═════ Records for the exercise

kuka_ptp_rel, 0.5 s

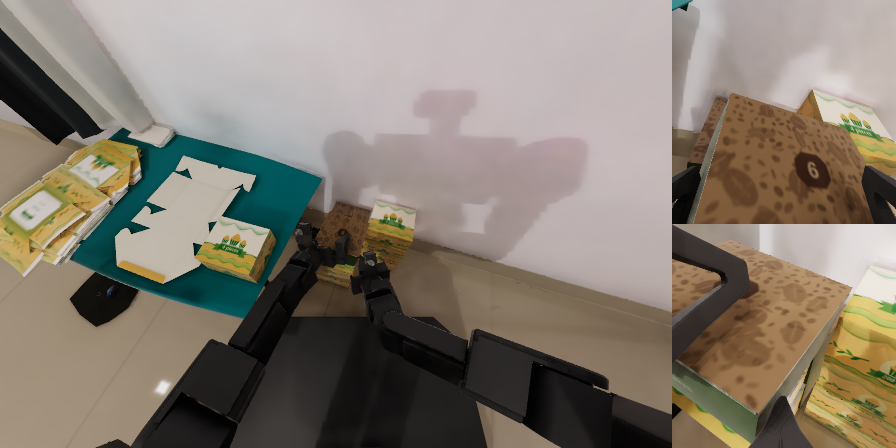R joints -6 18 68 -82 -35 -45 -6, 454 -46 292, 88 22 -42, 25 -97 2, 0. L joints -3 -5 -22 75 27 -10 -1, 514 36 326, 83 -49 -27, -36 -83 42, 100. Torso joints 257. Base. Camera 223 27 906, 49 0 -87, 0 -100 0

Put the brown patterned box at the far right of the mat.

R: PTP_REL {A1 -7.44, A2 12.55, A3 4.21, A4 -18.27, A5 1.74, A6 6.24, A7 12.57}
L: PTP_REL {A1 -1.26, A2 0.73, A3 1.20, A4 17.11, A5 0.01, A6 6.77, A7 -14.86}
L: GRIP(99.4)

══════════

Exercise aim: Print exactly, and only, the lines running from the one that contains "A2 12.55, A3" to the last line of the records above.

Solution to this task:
R: PTP_REL {A1 -7.44, A2 12.55, A3 4.21, A4 -18.27, A5 1.74, A6 6.24, A7 12.57}
L: PTP_REL {A1 -1.26, A2 0.73, A3 1.20, A4 17.11, A5 0.01, A6 6.77, A7 -14.86}
L: GRIP(99.4)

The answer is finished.